= Judiciary of Jamaica =

The judiciary of Jamaica is based on the judiciary of the United Kingdom.
The courts are organized at four levels, with additional provision for appeal to the Judicial Committee of the Privy Council in London. The Court of Appeal is the highest appellate court. The Supreme Court has unlimited jurisdiction in all cases, and sits as the Circuit Court to try criminal cases. The Parish Court (formerly known as the Resident Magistrate's court) in each parish hears both criminal and civil cases, excluding grave offences. The Petty Sessions are held under Justices of the Peace, with power to hear minor crimes.

Jamaica is a common law jurisdiction, in which precedents from English law and British Commonwealth tradition may be taken into account.

==Court of Appeal==
The Court of Appeal is the highest appellate court in Jamaica; it is superior to the Supreme Court. The Court is composed of a President and six other Judges. The Chief Justice is also a judge ex officio of the Court of Appeal, but participates only when asked to do so by the President. Although the Court of Appeal is the highest court in Jamaica, its judgements may themselves be appealed to the King-in-Council, in which case they are heard by the Judicial Committee of the Privy Council in London.

In May 2015, the House of Representatives approved with the necessary two-thirds majority bills to end legal appeals to the Judicial Committee of the Privy Council and make the Caribbean Court of Justice (CCJ) as Jamaica's final court of appeal. However, the bill did not pass.in the Senate. The King and Privy Council retain the final right of appeal, but CCJ does oversee cases relating to CARICOM.

==Supreme Court==
The Supreme Court has unlimited original jurisdiction in criminal and civil cases. The Chief Justice of the Supreme Court is the head of the judiciary (currently Bryan Sykes). Besides the Chief Justice, the court is composed of the Senior Puisne Judge and additional Puisne Judges, with their number established by Parliament. The Court currently has 43 justices.

The Supreme Court has a number of divisions, in which a subset of the justices hear specific types of cases. The Circuit Court is the division for criminal cases, holding sessions in the individual parishes. The Justices of the Peace (Appeals) Act states that the "Circuit Court for every parish in this Island shall be the Appeal Court for matters arising in every such parish." Other divisions of the Supreme Court are the Gun Court, the Commercial Court, the Revenue Court, and the Family Court. In the civil division of the Supreme Court the judge sits alone without the jury, except in cases of defamation. The Supreme Court also serves as a Constitutional Court for Jamaica.

==Parish Courts==
Each parish has a Parish Court with power to hear civil and criminal matters. The jurisdiction of each court extends one mile beyond the border of its parish. Severe crimes such as rape, treason, and murder are not tried by the Parish Courts, but are referred to the Supreme Court after a preliminary hearing.

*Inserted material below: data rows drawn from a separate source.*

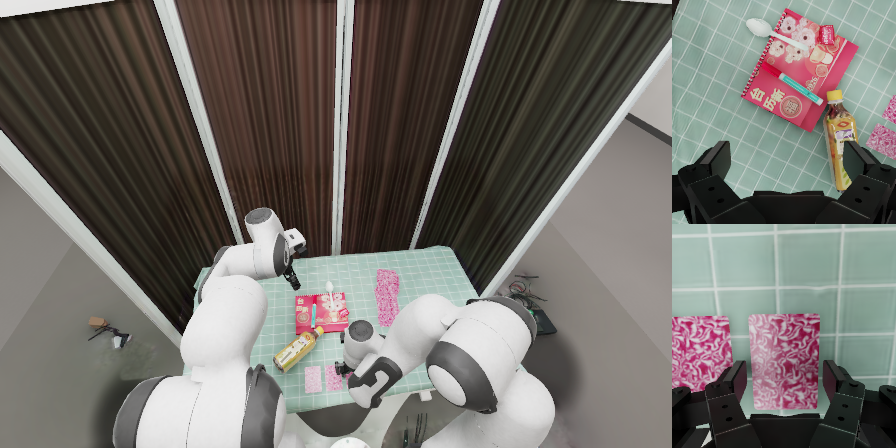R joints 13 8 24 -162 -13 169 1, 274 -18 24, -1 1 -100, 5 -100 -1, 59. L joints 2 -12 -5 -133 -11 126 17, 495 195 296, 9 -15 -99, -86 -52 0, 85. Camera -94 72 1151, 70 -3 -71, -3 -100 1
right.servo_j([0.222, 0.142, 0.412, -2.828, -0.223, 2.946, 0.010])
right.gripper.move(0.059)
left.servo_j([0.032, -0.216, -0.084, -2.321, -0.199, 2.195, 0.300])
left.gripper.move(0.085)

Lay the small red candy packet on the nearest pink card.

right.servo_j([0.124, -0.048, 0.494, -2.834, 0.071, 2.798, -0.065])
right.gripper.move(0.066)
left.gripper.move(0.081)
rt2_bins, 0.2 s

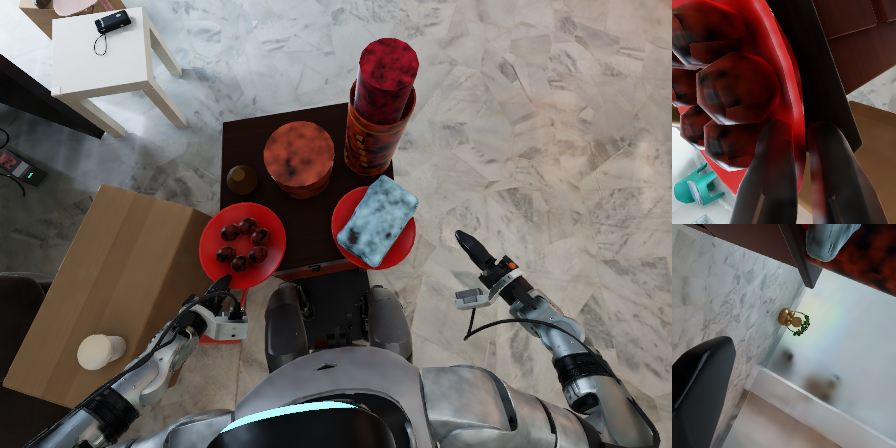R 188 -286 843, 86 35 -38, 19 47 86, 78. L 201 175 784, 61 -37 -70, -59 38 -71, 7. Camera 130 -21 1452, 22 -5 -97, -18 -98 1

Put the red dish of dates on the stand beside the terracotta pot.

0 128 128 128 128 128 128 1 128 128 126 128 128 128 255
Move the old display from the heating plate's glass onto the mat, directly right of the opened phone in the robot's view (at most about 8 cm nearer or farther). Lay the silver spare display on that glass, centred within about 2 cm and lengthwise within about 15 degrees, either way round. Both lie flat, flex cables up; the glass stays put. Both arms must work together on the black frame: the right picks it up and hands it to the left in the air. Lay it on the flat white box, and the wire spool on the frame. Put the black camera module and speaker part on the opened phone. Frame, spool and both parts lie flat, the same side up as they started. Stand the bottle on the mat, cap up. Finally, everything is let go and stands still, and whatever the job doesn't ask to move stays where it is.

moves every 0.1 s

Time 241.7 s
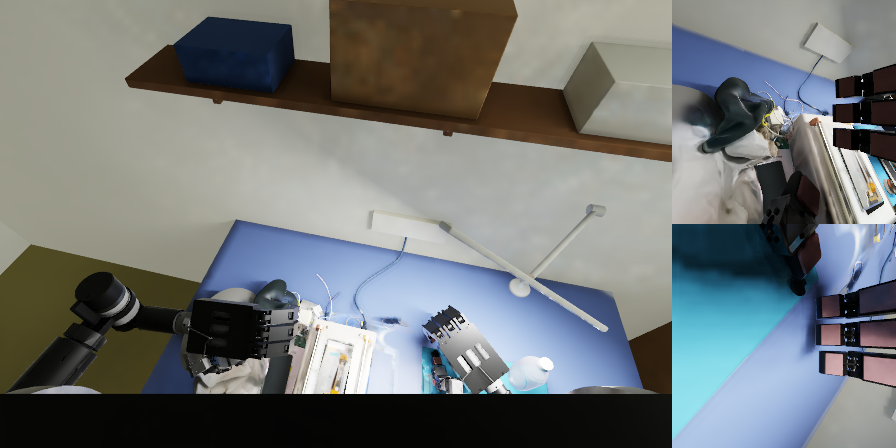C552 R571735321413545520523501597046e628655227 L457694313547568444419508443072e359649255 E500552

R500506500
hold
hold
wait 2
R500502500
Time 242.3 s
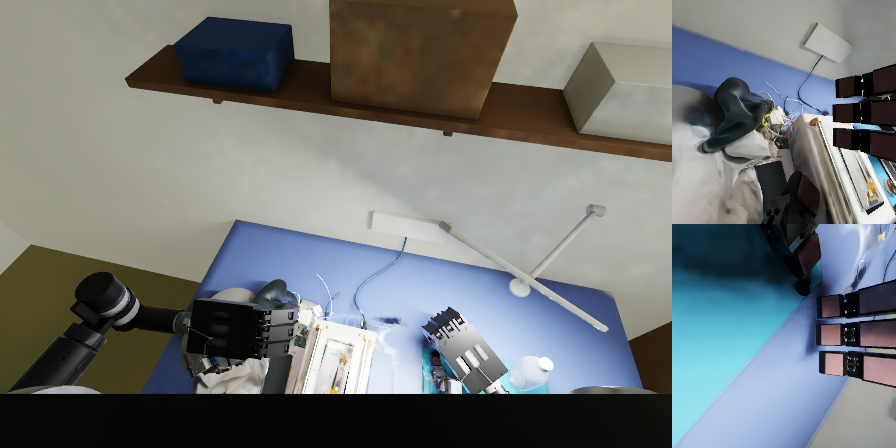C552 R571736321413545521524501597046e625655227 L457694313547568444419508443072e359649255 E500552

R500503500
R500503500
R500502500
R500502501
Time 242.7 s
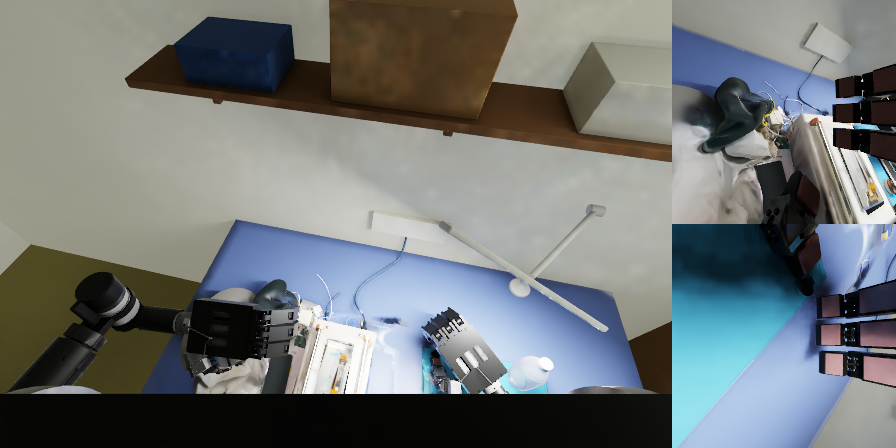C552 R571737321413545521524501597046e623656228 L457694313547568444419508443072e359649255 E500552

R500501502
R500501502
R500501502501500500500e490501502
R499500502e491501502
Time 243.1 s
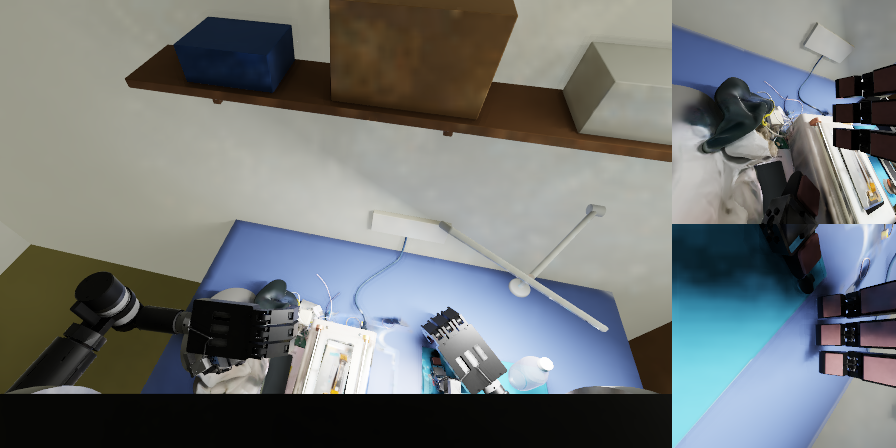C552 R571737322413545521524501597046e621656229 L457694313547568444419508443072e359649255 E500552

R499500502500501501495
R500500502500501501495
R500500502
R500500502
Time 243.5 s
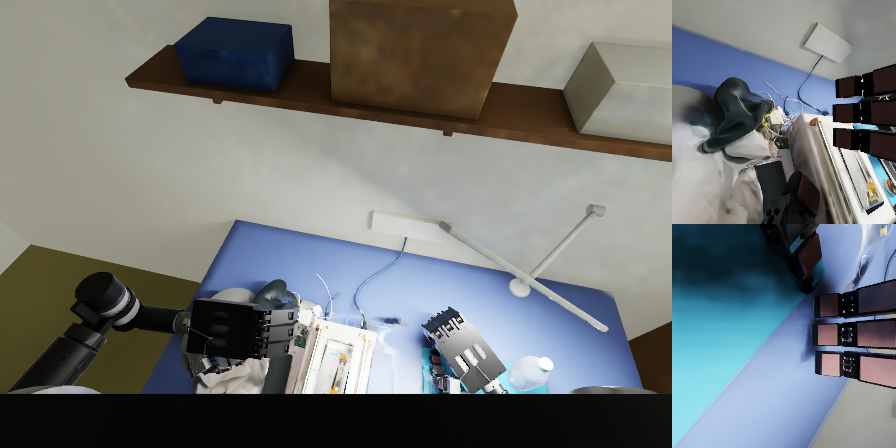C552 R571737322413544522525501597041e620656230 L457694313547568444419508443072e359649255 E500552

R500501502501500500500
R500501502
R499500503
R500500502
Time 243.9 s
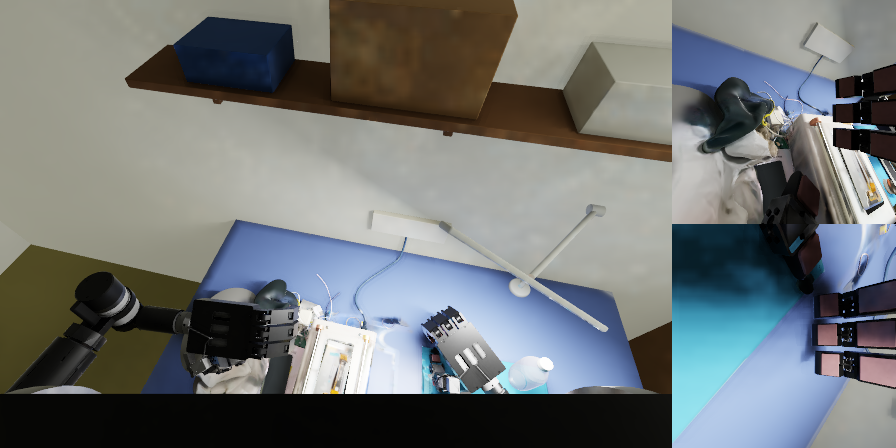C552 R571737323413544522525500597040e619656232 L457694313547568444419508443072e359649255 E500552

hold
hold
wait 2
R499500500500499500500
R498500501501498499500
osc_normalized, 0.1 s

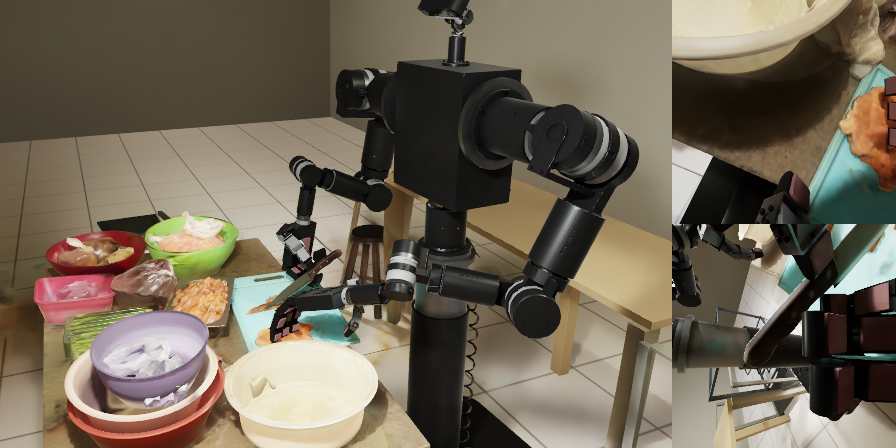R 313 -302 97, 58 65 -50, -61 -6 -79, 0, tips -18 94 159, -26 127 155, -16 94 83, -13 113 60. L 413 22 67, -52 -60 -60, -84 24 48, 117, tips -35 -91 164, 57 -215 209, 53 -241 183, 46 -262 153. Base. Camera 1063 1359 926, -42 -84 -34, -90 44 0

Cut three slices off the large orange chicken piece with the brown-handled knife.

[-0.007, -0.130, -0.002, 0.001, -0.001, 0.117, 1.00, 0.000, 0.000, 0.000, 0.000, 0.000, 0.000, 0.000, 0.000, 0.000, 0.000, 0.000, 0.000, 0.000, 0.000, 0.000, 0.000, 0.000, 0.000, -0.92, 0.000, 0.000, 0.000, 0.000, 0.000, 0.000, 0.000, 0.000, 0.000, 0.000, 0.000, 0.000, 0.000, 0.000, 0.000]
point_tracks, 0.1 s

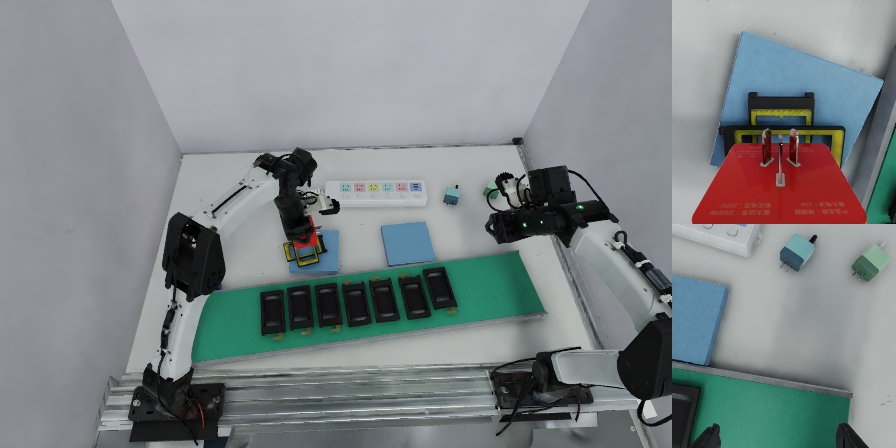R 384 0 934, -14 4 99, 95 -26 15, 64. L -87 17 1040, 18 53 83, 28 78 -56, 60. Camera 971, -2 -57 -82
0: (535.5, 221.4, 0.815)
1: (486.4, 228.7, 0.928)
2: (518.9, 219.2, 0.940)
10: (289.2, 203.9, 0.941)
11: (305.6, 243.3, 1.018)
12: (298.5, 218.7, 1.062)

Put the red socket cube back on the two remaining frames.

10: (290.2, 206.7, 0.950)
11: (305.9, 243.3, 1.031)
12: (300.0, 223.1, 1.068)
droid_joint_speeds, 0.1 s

The Parish Courts also have a number of divisions, including the Family Court, Coroners Court, Tax Court, Juvenile Court, Traffic Court, Small Claims Court, Night Court, Drug Court, and Gun Court (Parish Court Division).

Resident Magistrates or Parish Court are appointed by the Governor General on recommendation of
the Judicial Services Commission.
They are assigned to a parish by the Chief Justice and report to the Chief Justice.
The minimum qualification for the Resident Magistrate is five (5) years at the Bar.

==Petty Sessions==
The Petty Sessions hear minor criminal matters, such as resisting arrest. Justices of the Peace serve as judges in the Petty Sessions. Petty Session Courts require a minimum of two Justices of the Peace, to be properly constituted.

==Caribbean Court of Justice==

In 2001 Jamaica signed the agreement establishing the Caribbean Court of Justice. The Court has a dual role: it has original jurisdiction and functions as an international court in interpreting and applying the Treaty of Chaguaramas, which established CARICOM; and it is intended to replace the Privy Council as a court of last appeal for the countries of the
Commonwealth Caribbean.

In 2004 the Jamaican Parliament approved the establishment of the CCJ as the highest court in its Original Jurisdiction in the interpretation of the Revised Treaty of Chagaramus, while at the same time attempting to replace Privy Council as the final appellate court in Jamaica. However, in 2005 the Privy Council struck down the change to the final appellate court as unconstitutional because the Privy Council's status is an entrenched provision in the Jamaican Constitution and as such more would be required to remove the Privy Council as the final appellate court. The Council ruled that although Parliament was within its powers to remove appellate jurisdiction from the Privy Council, it could not grant jurisdiction to the CCJ through an ordinary act. Instead, such a change must meet the more rigorous standards for amending "entrenched" provisions of the Jamaican Constitution. As of June 2015, three bills which would abolish appeals to the Privy Council and make the CCJ Jamaica's final court of appeal had passed the House of Representatives and sent to the Senate where to be approved by a two-thirds majority to become law. None of these measures succeeded; as a result, the Privy Council remains the final court of appeal.